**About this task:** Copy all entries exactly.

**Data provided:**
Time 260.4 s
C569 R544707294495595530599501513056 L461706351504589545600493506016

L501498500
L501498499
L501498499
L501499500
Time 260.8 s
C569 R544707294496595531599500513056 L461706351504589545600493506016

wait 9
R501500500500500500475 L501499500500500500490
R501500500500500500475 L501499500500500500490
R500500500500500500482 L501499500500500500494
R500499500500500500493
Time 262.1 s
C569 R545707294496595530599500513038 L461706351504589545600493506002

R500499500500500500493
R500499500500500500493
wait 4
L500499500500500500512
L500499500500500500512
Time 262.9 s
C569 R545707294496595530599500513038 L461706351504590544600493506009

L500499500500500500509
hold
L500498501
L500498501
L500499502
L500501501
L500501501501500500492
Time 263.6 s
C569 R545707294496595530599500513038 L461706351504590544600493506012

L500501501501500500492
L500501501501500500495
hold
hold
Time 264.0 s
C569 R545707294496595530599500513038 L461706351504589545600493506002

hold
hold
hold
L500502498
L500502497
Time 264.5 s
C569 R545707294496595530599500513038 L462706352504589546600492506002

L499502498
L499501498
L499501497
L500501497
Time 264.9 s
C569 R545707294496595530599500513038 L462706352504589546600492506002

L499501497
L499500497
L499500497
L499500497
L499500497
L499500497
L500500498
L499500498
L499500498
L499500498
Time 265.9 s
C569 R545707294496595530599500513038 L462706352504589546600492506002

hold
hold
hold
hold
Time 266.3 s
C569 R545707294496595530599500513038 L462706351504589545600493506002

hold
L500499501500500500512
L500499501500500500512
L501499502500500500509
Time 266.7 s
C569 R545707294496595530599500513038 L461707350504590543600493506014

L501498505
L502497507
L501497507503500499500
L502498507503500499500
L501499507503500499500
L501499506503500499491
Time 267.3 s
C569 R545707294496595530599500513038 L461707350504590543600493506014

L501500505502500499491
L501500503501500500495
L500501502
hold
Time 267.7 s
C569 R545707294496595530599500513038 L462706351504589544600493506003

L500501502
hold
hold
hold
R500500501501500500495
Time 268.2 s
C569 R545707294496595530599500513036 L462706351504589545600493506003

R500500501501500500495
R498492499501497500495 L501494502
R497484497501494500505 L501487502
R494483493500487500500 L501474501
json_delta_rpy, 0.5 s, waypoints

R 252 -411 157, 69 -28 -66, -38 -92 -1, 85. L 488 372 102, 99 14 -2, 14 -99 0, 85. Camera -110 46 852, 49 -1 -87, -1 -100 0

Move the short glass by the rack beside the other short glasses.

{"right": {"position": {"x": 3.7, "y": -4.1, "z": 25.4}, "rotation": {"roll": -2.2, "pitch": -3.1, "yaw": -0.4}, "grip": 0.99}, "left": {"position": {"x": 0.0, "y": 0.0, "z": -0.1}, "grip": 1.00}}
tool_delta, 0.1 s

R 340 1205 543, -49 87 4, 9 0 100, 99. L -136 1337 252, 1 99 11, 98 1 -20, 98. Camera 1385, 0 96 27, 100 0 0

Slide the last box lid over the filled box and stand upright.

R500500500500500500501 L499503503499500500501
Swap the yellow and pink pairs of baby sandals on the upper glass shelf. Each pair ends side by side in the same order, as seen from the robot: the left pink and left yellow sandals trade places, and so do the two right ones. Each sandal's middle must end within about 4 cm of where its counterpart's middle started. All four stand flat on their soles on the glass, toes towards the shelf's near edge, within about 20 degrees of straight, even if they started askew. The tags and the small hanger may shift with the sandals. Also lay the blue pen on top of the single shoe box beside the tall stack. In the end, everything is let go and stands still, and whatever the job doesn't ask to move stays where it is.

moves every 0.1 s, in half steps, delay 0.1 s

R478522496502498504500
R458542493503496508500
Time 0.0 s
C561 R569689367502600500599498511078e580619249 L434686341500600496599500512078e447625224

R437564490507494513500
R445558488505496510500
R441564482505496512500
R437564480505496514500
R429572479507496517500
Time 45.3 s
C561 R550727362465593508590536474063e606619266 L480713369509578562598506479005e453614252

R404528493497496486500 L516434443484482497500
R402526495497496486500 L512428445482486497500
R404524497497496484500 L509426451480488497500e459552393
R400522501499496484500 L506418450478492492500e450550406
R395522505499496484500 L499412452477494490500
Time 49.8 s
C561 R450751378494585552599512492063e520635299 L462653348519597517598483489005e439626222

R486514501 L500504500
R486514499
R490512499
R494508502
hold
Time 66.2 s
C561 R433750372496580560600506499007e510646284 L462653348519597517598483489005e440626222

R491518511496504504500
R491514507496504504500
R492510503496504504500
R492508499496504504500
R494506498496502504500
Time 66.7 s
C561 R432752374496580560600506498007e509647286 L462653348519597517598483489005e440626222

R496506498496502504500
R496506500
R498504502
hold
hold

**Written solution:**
Time 260.4 s
C569 R544707294495595530599501513056 L461706351504589545600493506016

L501498500
L501498499
L501498499
L501499500
Time 260.8 s
C569 R544707294496595531599500513056 L461706351504589545600493506016

wait 9
R501500500500500500475 L501499500500500500490
R501500500500500500475 L501499500500500500490
R500500500500500500482 L501499500500500500494
R500499500500500500493
Time 262.1 s
C569 R545707294496595530599500513038 L461706351504589545600493506002

R500499500500500500493
R500499500500500500493
wait 4
L500499500500500500512
L500499500500500500512
Time 262.9 s
C569 R545707294496595530599500513038 L461706351504590544600493506009

L500499500500500500509
hold
L500498501
L500498501
L500499502
L500501501
L500501501501500500492
Time 263.6 s
C569 R545707294496595530599500513038 L461706351504590544600493506012

L500501501501500500492
L500501501501500500495
hold
hold
Time 264.0 s
C569 R545707294496595530599500513038 L461706351504589545600493506002

hold
hold
hold
L500502498
L500502497
Time 264.5 s
C569 R545707294496595530599500513038 L462706352504589546600492506002

L499502498
L499501498
L499501497
L500501497
Time 264.9 s
C569 R545707294496595530599500513038 L462706352504589546600492506002

L499501497
L499500497
L499500497
L499500497
L499500497
L499500497
L500500498
L499500498
L499500498
L499500498
Time 265.9 s
C569 R545707294496595530599500513038 L462706352504589546600492506002

hold
hold
hold
hold
Time 266.3 s
C569 R545707294496595530599500513038 L462706351504589545600493506002

hold
L500499501500500500512
L500499501500500500512
L501499502500500500509
Time 266.7 s
C569 R545707294496595530599500513038 L461707350504590543600493506014

L501498505
L502497507
L501497507503500499500
L502498507503500499500
L501499507503500499500
L501499506503500499491
Time 267.3 s
C569 R545707294496595530599500513038 L461707350504590543600493506014

L501500505502500499491
L501500503501500500495
L500501502
hold
Time 267.7 s
C569 R545707294496595530599500513038 L462706351504589544600493506003

L500501502
hold
hold
hold
R500500501501500500495
Time 268.2 s
C569 R545707294496595530599500513036 L462706351504589545600493506003

R500500501501500500495
R498492499501497500495 L501494502
R497484497501494500505 L501487502
R494483493500487500500 L501474501
json_delta_rpy, 0.5 s, waypoints

R 252 -411 157, 69 -28 -66, -38 -92 -1, 85. L 488 372 102, 99 14 -2, 14 -99 0, 85. Camera -110 46 852, 49 -1 -87, -1 -100 0

Move the short glass by the rack beside the other short glasses.

{"right": {"position": {"x": 3.7, "y": -4.1, "z": 25.4}, "rotation": {"roll": -2.2, "pitch": -3.1, "yaw": -0.4}, "grip": 0.99}, "left": {"position": {"x": 0.0, "y": 0.0, "z": -0.1}, "grip": 1.00}}
tool_delta, 0.1 s

R 340 1205 543, -49 87 4, 9 0 100, 99. L -136 1337 252, 1 99 11, 98 1 -20, 98. Camera 1385, 0 96 27, 100 0 0

Slide the last box lid over the filled box and stand upright.

R500500500500500500501 L499503503499500500501
Swap the yellow and pink pairs of baby sandals on the upper glass shelf. Each pair ends side by side in the same order, as seen from the robot: the left pink and left yellow sandals trade places, and so do the two right ones. Each sandal's middle must end within about 4 cm of where its counterpart's middle started. All four stand flat on their soles on the glass, toes towards the shelf's near edge, within about 20 degrees of straight, even if they started askew. The tags and the small hanger may shift with the sandals. Also lay the blue pen on top of the single shoe box beside the tall stack. In the end, everything is let go and stands still, and whatever the job doesn't ask to move stays where it is.

moves every 0.1 s, in half steps, delay 0.1 s

R478522496502498504500
R458542493503496508500
Time 0.0 s
C561 R569689367502600500599498511078e580619249 L434686341500600496599500512078e447625224

R437564490507494513500
R445558488505496510500
R441564482505496512500
R437564480505496514500
R429572479507496517500
Time 45.3 s
C561 R550727362465593508590536474063e606619266 L480713369509578562598506479005e453614252

R404528493497496486500 L516434443484482497500
R402526495497496486500 L512428445482486497500
R404524497497496484500 L509426451480488497500e459552393
R400522501499496484500 L506418450478492492500e450550406
R395522505499496484500 L499412452477494490500
Time 49.8 s
C561 R450751378494585552599512492063e520635299 L462653348519597517598483489005e439626222

R486514501 L500504500
R486514499
R490512499
R494508502
hold
Time 66.2 s
C561 R433750372496580560600506499007e510646284 L462653348519597517598483489005e440626222

R491518511496504504500
R491514507496504504500
R492510503496504504500
R492508499496504504500
R494506498496502504500
Time 66.7 s
C561 R432752374496580560600506498007e509647286 L462653348519597517598483489005e440626222

R496506498496502504500
R496506500
R498504502
hold
hold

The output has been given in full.